The following code outputs outputs NaN
in Chrome while Firefox generates 1247547600000
.
var str = "2009/07/13 24:00:00-0500";
document.write(Date.parse(str));
See this fiddle.
How to solve this? Thank you!
EDIT: I've got the data from another company. I cannot change the data it generates. So What are the suggestions here?
The data generated:
{"day":"2009-07-13", "work":["11:16:35-12:03:12", "12:32:48-13:26:28", "13:39:09-13:39:12", "13:41:03-13:41:05", "14:18:09-24:00:00"]},
{"day":"2009-07-14", "work":["00:00:00-07:22:25", "07:22:25-07:22:28", "10:10:04-10:10:31", "10:10:32-10:15:33", "10:18:07-10:21:19", "11:04:49-11:06:15", "11:12:50-11:19:05", "11:19:11-11:19:19", "11:45:50-11:51:42", "11:51:43-11:53:55", "14:03:13-14:13:04", "14:23:55-14:31:28", "14:31:28-14:38:00", "14:38:00-14:49:04", "16:34:56-16:44:33", "16:46:37-16:48:10", "16:48:11-24:00:00"]}
Just had this problem and researched it.
According to Wikipedia: (see http://en.wikipedia.org/wiki/ISO_8601 )

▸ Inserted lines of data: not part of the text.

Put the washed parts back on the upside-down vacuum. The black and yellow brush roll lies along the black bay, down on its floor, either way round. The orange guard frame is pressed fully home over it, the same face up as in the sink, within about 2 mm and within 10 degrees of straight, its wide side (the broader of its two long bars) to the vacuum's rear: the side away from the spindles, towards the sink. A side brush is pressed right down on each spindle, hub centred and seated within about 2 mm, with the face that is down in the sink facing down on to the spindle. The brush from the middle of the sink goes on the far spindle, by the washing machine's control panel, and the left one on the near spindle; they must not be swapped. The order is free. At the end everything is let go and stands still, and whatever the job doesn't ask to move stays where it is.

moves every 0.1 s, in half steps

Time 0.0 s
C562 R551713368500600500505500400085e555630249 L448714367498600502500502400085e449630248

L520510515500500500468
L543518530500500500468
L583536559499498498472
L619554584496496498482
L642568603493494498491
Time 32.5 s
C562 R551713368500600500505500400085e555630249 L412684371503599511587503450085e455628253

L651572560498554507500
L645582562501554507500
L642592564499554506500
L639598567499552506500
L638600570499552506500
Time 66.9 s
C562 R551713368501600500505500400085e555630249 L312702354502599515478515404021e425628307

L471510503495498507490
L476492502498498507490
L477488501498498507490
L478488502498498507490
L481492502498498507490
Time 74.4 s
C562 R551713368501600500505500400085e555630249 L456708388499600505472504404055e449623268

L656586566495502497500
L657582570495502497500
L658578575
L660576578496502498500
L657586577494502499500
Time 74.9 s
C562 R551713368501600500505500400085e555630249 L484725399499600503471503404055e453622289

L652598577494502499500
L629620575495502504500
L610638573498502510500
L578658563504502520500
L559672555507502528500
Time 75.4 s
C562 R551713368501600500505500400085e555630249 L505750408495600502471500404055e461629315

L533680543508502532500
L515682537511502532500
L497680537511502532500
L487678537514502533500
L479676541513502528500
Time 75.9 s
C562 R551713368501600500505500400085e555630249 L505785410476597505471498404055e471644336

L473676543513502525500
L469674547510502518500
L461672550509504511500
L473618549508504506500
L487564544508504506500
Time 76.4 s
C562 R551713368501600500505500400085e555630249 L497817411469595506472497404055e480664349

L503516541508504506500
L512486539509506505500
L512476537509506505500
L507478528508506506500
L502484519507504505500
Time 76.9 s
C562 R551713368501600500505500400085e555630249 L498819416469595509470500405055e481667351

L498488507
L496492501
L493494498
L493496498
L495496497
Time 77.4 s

Midnight is a special case and can be referred to as both "00:00" and "24:00". The notation "00:00" is used at the beginning of a calendar day and is the more frequently used. At the end of a day use "24:00". Note that "2007-04-05T24:00" is the same instant as "2007-04-06T00:00" (see Combined date and time representations below).
So it seems Chrome is wrong.
You are asking the browser to parse an invalid time. 24:00 isn't valid. You probably mean 0:00 of the next day. Chrome is correct in rejecting it. Firefox is simply more forgiving.
Consider that there are 24 hours in the day. If the first hour is 00, then the last hour is 23.